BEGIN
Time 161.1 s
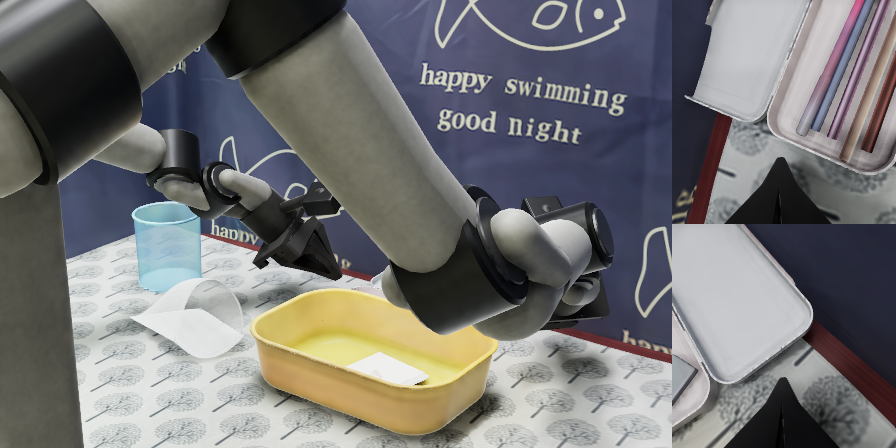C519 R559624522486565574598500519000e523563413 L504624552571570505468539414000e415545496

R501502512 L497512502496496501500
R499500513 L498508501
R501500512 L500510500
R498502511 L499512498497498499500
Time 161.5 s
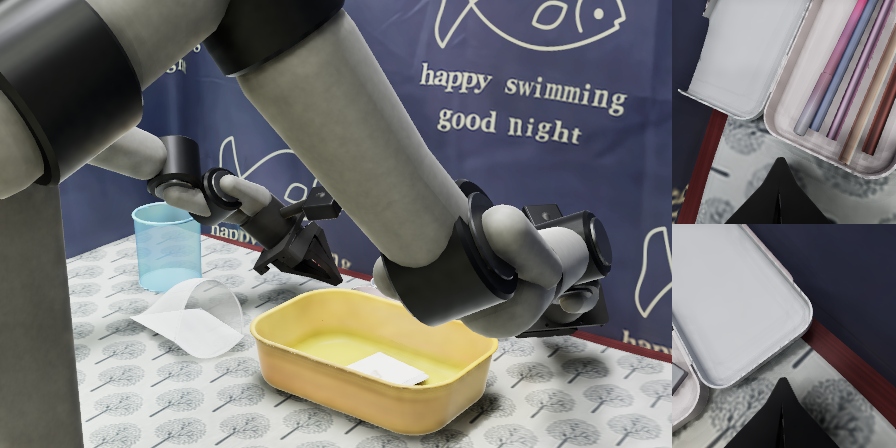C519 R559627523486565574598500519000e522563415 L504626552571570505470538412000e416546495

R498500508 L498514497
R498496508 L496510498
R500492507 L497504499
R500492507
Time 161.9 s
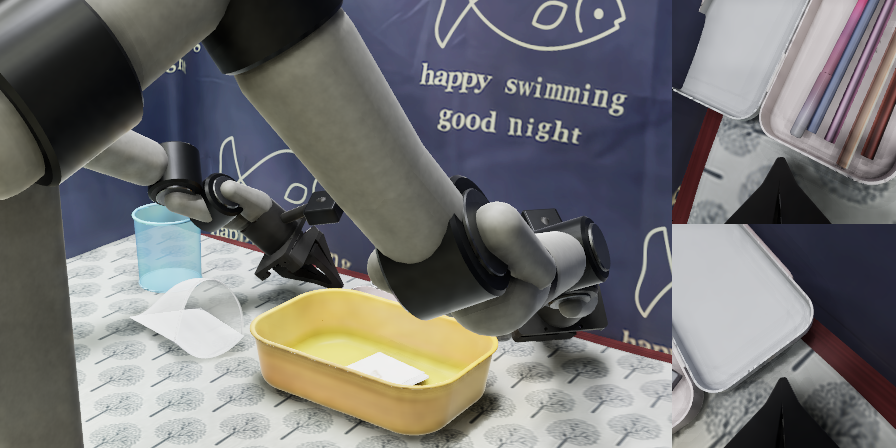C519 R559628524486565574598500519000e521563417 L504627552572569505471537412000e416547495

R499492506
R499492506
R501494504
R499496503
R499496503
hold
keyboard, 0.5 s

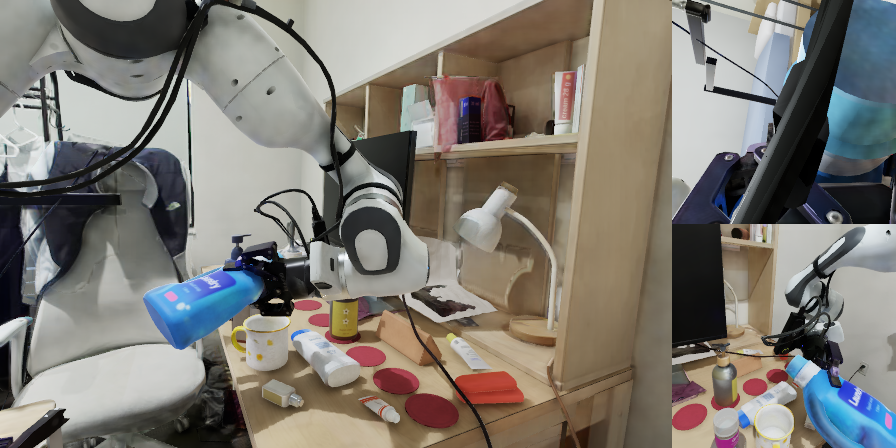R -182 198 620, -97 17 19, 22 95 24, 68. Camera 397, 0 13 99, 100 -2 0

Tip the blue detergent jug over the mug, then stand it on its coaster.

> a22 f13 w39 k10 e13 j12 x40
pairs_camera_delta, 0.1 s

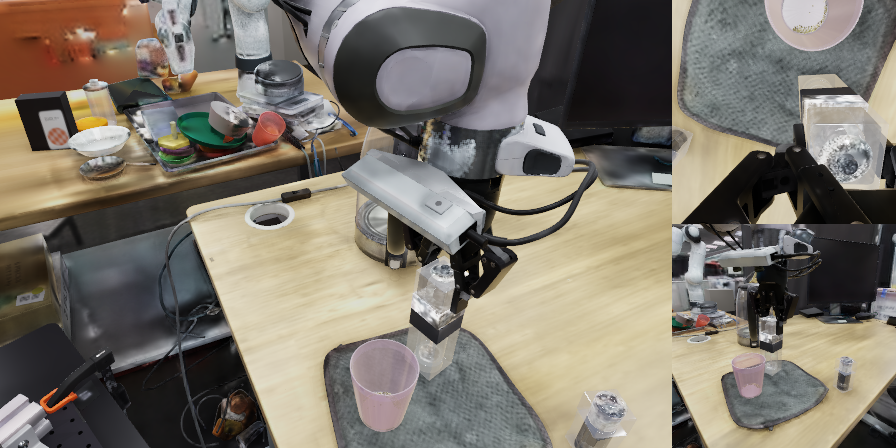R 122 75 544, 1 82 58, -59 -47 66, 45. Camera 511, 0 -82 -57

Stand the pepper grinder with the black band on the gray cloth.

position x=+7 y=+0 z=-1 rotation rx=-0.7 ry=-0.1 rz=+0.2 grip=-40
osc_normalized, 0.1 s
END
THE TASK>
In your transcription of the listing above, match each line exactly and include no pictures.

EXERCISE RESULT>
Time 161.1 s
C519 R559624522486565574598500519000e523563413 L504624552571570505468539414000e415545496

R501502512 L497512502496496501500
R499500513 L498508501
R501500512 L500510500
R498502511 L499512498497498499500
Time 161.5 s
C519 R559627523486565574598500519000e522563415 L504626552571570505470538412000e416546495

R498500508 L498514497
R498496508 L496510498
R500492507 L497504499
R500492507
Time 161.9 s
C519 R559628524486565574598500519000e521563417 L504627552572569505471537412000e416547495

R499492506
R499492506
R501494504
R499496503
R499496503
hold
keyboard, 0.5 s

R -182 198 620, -97 17 19, 22 95 24, 68. Camera 397, 0 13 99, 100 -2 0

Tip the blue detergent jug over the mug, then stand it on its coaster.

> a22 f13 w39 k10 e13 j12 x40
pairs_camera_delta, 0.1 s

R 122 75 544, 1 82 58, -59 -47 66, 45. Camera 511, 0 -82 -57

Stand the pepper grinder with the black band on the gray cloth.

position x=+7 y=+0 z=-1 rotation rx=-0.7 ry=-0.1 rz=+0.2 grip=-40
osc_normalized, 0.1 s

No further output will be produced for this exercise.